Polizei richtete Montagnachmittag Platzsperre bei den Redoutensälen ein

© Atzenhofer Wolfgang

Oberösterreich
09/18/2018

Atomgegner marschierten vor Minister-Bankett auf

Start des Treffens der EU-Energieminister in Linz ging Montag ohne Zwischenfälle über die Bühne. LH Stelzer unterzeichnete mit EU-Energiekommissar Cañete "Wasserstoffinitiative.

von Wolfgang Atzenhofer

Nur wer am gestrigen Montagabend in der Linzer Innenstadt zu tun hatte, bekam das Treffen der EU-Energieminister zu spüren. Am Fuße des Linzer Schlosses versuchten Oberösterreichs Atomgegner die EU-Delegationen mit einer Kundgebung auf ihre Anliegen aufmerksam zu machen. Die Gäste aus den 28 EU-Staaten waren von Landeshauptmann Thomas Stelzer und Ministerin Elisabeth Köstinger am Abend zum Bankett in die nahen Redoutensäle geladen worden. Dort hatte die Polizei eines von vier in Linz wegen des Gipfels verordneten Platzverbote eingerichtet.

„So unauffällig und so wenig verkehrsbehindernd wie möglich“, war laut Landespolizeidirektor Andreas Pilsl der Einsatz der Exekutive angelegt worden. Rund 500 Beamte waren gestern und heute für den Personen- und Objektschutz sowie für die Überwachung der Konferenzen abgestellt. Während gestern die Voest-Stahlwelt Schauplatz einer Fachkonferenz zu zukünftigen „grünen“ Energieformen war, geht die eigentliche Ministerkonferenz heute, Dienstag, im Design Center Linz über die Bühne. Am Rande der Konferenz bei der Voest unterzeichneten Landeshauptmann Thomas Stelzer und EU-Energiekommissar Miguel Arias Cañete auch die Wasserstoffinitiative, die die Erforschung nachhaltiger Wasserstofftechnologien zum Ziel hat.

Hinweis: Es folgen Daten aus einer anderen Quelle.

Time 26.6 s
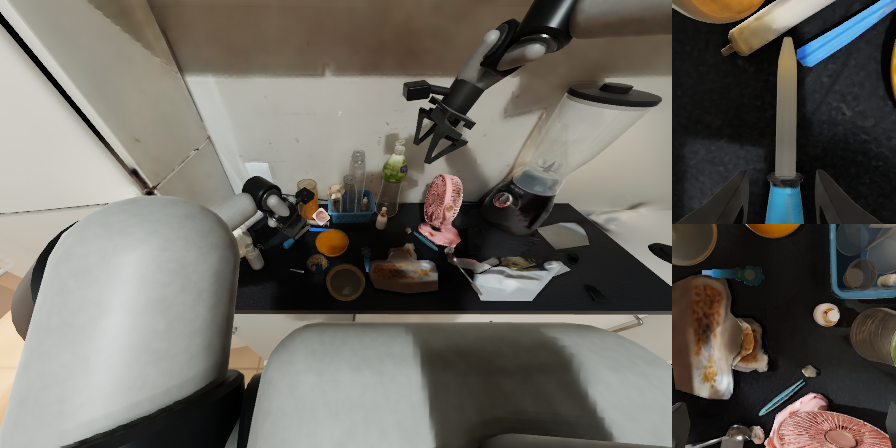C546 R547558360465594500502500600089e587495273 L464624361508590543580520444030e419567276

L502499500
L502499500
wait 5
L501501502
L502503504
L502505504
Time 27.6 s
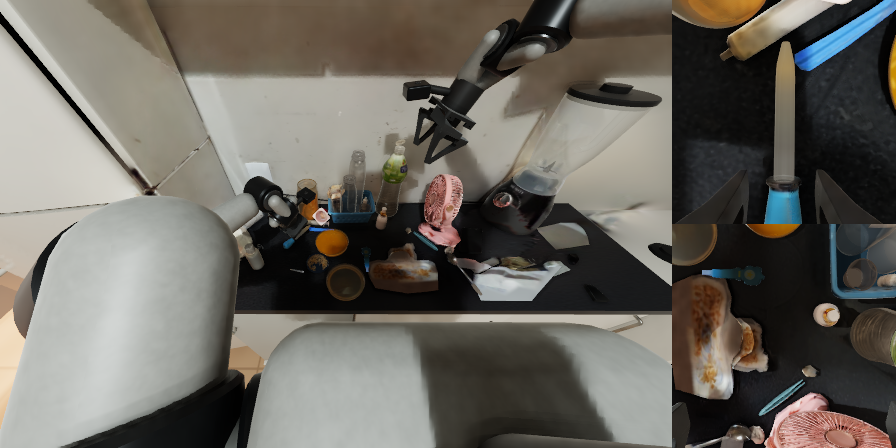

Auch am Platz vor dem Design-Center Linz herrscht am heutigen Dienstag ein Platzverbot. Am Verkehrsknoten Europaplatz dürfte es gegen 8.30 Uhr Früh und am frühen Nachmittag zu Verkehrsbehinderungen kommen. Da sind die An- bzw. Abreise der Delegationen vorgesehen.

Hauptzielrichtung der Kundgebung gestern Abend war der Protest gegen den Euratom-Vertrag. „Die gestützten Finanzierungspläne der Briten für das AKW Hinkley Point müssen vor dem Brexit gestoppt werden“, erklärte Gabriele Schweiger von „Atomstopp OÖ“. Unterstützt wurde die Demo von Anti-Atom-Organisationen aus den Bundesländern, aber auch dem Bündnis "Linz gegen Rechts". Die Veranstaltung am Tummelplatz ging laut Polizei sehr ruhig über die Bühne. Laut Exekutive wurden rund 90 Teilnehmer gezählt, die Veranstalter berichteten von 160. 

Parallel zur EU-Konferenz wird heute Vormittag in Linz auch die von oö. Umweltlandesrat Rudi Anschober (Grüne) gegründete „Allianz der Regionen für einen europaweiten Atomausstieg“ eine Konferenz abhalten.